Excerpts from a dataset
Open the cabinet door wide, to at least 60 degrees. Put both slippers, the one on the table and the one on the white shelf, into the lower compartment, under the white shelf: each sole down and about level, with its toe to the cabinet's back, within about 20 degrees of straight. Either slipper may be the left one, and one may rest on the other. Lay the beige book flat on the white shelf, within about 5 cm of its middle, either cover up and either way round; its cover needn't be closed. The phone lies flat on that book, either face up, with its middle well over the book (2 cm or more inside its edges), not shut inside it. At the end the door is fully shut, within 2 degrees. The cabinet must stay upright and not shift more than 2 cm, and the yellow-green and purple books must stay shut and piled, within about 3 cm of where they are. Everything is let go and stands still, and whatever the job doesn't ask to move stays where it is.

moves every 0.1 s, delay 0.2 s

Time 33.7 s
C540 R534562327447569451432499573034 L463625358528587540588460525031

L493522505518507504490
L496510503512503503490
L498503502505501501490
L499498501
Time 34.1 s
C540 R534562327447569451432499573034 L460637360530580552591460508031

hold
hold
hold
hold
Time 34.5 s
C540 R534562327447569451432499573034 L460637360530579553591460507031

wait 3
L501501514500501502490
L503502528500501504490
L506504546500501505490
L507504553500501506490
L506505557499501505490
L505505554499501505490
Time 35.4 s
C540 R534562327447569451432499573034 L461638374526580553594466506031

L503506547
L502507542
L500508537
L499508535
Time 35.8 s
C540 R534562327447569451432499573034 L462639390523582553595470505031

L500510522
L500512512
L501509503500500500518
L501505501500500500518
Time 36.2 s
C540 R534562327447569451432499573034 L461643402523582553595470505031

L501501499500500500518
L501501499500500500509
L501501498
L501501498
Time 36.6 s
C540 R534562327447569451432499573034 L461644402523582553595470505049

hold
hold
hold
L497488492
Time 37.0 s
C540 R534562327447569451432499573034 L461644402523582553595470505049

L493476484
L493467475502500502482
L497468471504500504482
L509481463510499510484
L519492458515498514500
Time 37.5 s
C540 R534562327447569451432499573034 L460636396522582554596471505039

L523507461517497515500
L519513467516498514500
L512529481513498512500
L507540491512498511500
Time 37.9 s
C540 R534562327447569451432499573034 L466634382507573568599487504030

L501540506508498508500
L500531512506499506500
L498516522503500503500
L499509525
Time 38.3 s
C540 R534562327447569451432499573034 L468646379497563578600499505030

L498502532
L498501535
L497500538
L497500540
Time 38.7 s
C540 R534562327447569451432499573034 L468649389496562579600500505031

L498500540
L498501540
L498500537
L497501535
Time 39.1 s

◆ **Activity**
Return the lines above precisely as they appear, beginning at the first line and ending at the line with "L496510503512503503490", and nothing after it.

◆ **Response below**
Open the cabinet door wide, to at least 60 degrees. Put both slippers, the one on the table and the one on the white shelf, into the lower compartment, under the white shelf: each sole down and about level, with its toe to the cabinet's back, within about 20 degrees of straight. Either slipper may be the left one, and one may rest on the other. Lay the beige book flat on the white shelf, within about 5 cm of its middle, either cover up and either way round; its cover needn't be closed. The phone lies flat on that book, either face up, with its middle well over the book (2 cm or more inside its edges), not shut inside it. At the end the door is fully shut, within 2 degrees. The cabinet must stay upright and not shift more than 2 cm, and the yellow-green and purple books must stay shut and piled, within about 3 cm of where they are. Everything is let go and stands still, and whatever the job doesn't ask to move stays where it is.

moves every 0.1 s, delay 0.2 s

Time 33.7 s
C540 R534562327447569451432499573034 L463625358528587540588460525031

L493522505518507504490
L496510503512503503490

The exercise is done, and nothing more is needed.